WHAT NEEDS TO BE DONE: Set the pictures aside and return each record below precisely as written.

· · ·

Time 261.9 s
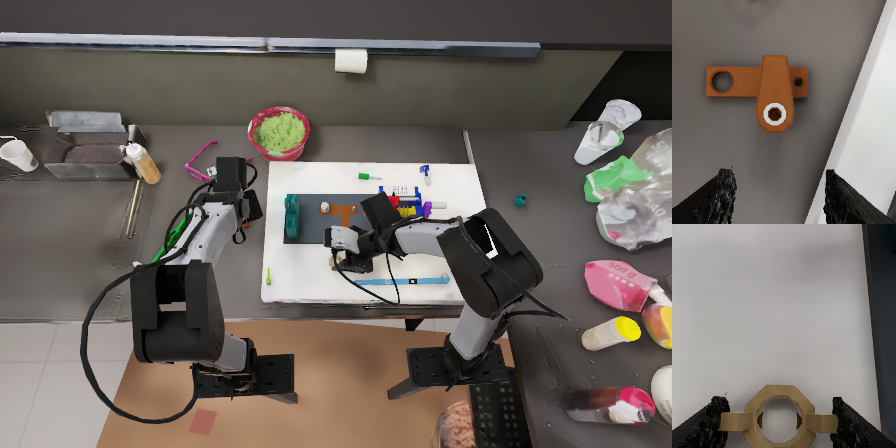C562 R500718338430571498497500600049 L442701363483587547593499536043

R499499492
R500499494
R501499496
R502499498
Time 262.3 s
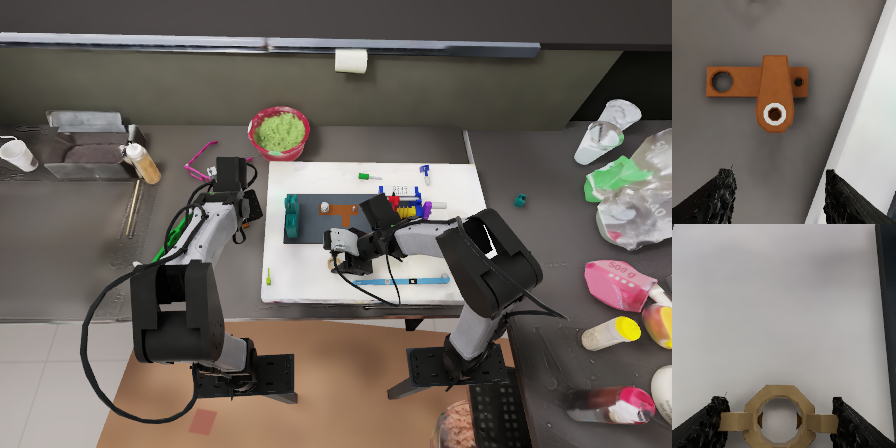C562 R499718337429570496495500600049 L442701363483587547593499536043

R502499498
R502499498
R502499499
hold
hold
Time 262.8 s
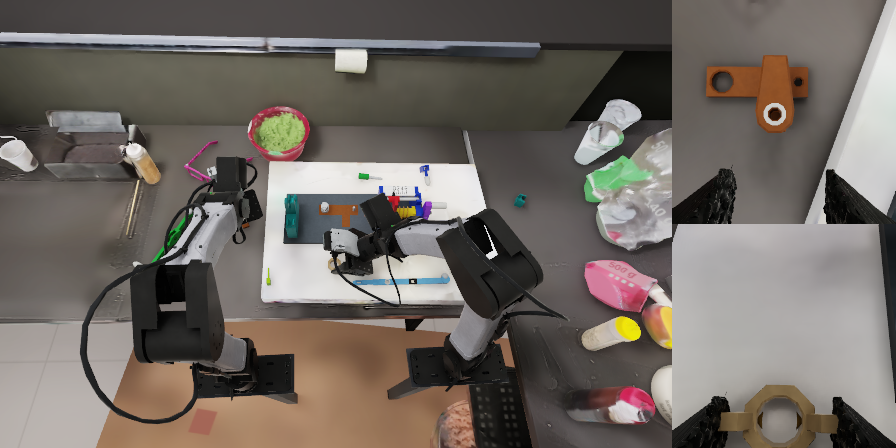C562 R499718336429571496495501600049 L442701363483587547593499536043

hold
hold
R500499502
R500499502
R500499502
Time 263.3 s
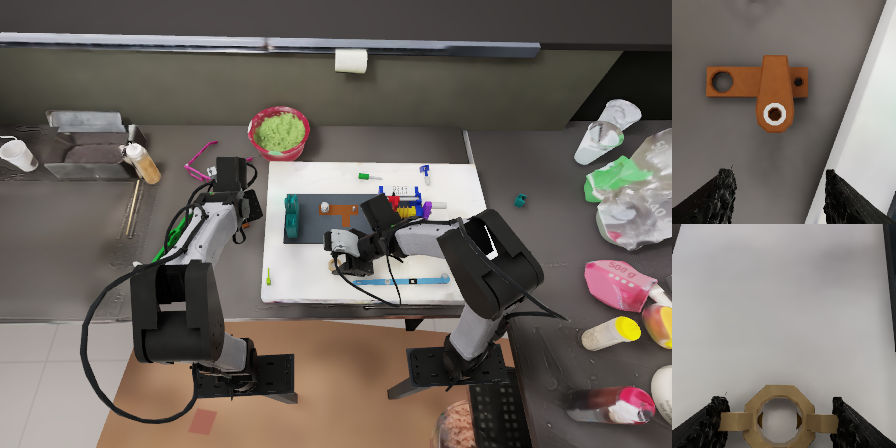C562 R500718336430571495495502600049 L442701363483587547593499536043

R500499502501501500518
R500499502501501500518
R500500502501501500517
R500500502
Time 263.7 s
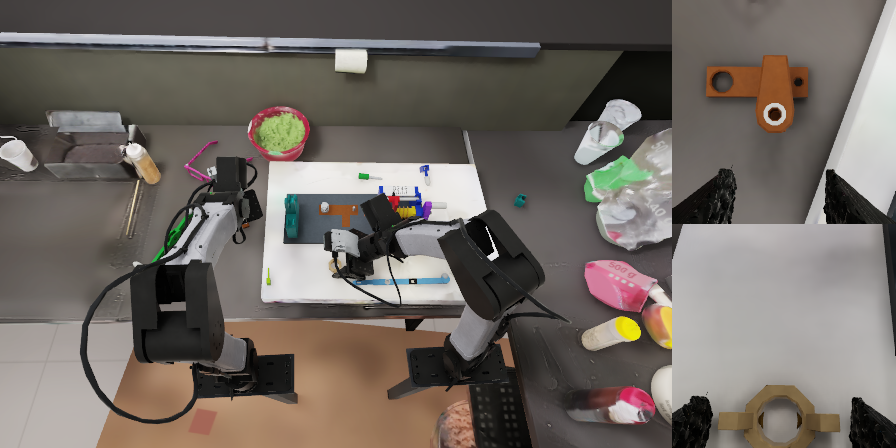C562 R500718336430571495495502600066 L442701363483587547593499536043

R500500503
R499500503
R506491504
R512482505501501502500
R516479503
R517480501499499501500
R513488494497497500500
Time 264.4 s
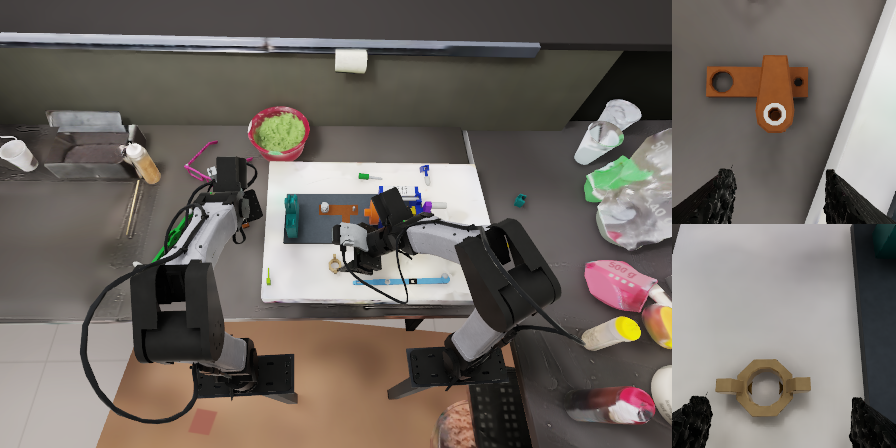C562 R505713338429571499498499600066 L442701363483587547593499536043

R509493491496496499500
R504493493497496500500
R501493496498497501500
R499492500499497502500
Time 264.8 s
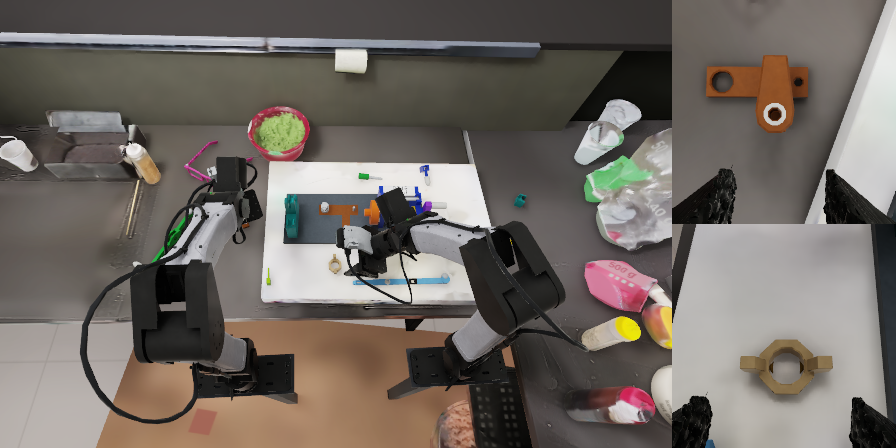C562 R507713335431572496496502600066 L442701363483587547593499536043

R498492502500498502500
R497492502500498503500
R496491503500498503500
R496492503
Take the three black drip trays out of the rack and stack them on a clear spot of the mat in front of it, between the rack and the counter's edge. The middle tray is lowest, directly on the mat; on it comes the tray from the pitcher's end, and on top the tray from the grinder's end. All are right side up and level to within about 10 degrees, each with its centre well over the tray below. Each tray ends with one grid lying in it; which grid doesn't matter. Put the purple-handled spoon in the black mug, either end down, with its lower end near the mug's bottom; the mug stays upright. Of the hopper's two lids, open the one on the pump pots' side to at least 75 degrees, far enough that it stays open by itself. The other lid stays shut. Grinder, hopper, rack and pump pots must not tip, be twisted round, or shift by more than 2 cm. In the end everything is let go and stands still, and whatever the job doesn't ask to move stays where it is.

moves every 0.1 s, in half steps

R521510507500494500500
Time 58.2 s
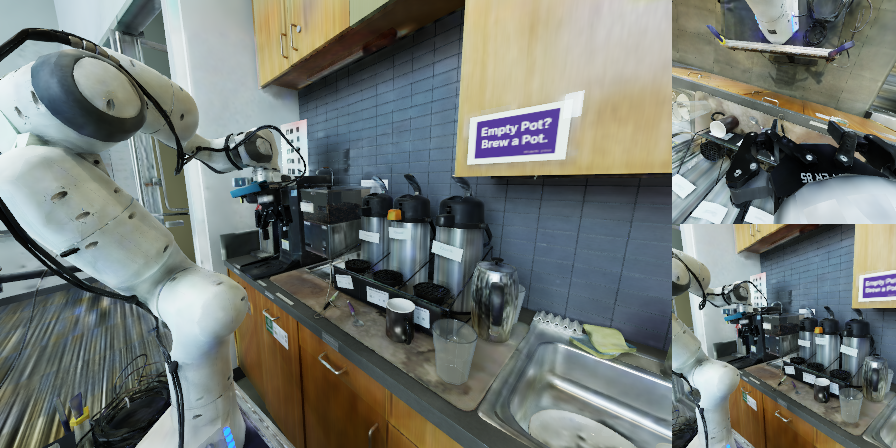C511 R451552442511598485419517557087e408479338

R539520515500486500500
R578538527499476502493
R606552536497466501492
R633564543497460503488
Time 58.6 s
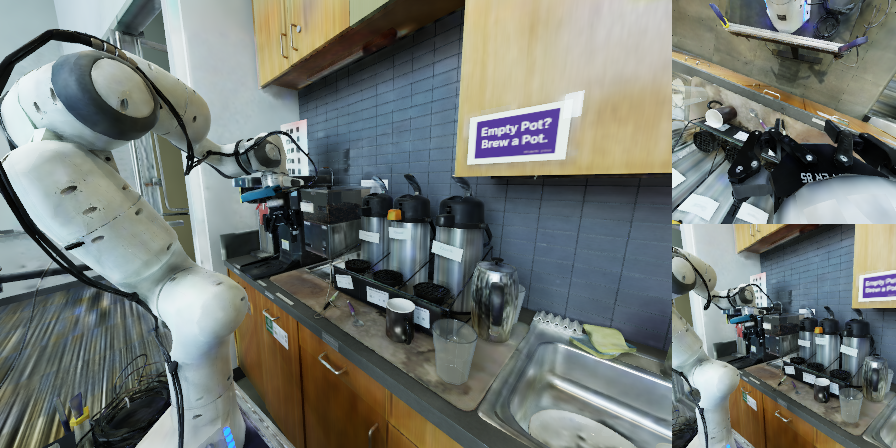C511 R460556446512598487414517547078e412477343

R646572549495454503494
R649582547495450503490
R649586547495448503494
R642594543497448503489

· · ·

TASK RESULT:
Time 261.9 s
C562 R500718338430571498497500600049 L442701363483587547593499536043

R499499492
R500499494
R501499496
R502499498
Time 262.3 s
C562 R499718337429570496495500600049 L442701363483587547593499536043

R502499498
R502499498
R502499499
hold
hold
Time 262.8 s
C562 R499718336429571496495501600049 L442701363483587547593499536043

hold
hold
R500499502
R500499502
R500499502
Time 263.3 s
C562 R500718336430571495495502600049 L442701363483587547593499536043

R500499502501501500518
R500499502501501500518
R500500502501501500517
R500500502
Time 263.7 s
C562 R500718336430571495495502600066 L442701363483587547593499536043

R500500503
R499500503
R506491504
R512482505501501502500
R516479503
R517480501499499501500
R513488494497497500500
Time 264.4 s
C562 R505713338429571499498499600066 L442701363483587547593499536043

R509493491496496499500
R504493493497496500500
R501493496498497501500
R499492500499497502500
Time 264.8 s
C562 R507713335431572496496502600066 L442701363483587547593499536043

R498492502500498502500
R497492502500498503500
R496491503500498503500
R496492503
Take the three black drip trays out of the rack and stack them on a clear spot of the mat in front of it, between the rack and the counter's edge. The middle tray is lowest, directly on the mat; on it comes the tray from the pitcher's end, and on top the tray from the grinder's end. All are right side up and level to within about 10 degrees, each with its centre well over the tray below. Each tray ends with one grid lying in it; which grid doesn't matter. Put the purple-handled spoon in the black mug, either end down, with its lower end near the mug's bottom; the mug stays upright. Of the hopper's two lids, open the one on the pump pots' side to at least 75 degrees, far enough that it stays open by itself. The other lid stays shut. Grinder, hopper, rack and pump pots must not tip, be twisted round, or shift by more than 2 cm. In the end everything is let go and stands still, and whatever the job doesn't ask to move stays where it is.

moves every 0.1 s, in half steps

R521510507500494500500
Time 58.2 s
C511 R451552442511598485419517557087e408479338

R539520515500486500500
R578538527499476502493
R606552536497466501492
R633564543497460503488
Time 58.6 s
C511 R460556446512598487414517547078e412477343

R646572549495454503494
R649582547495450503490
R649586547495448503494
R642594543497448503489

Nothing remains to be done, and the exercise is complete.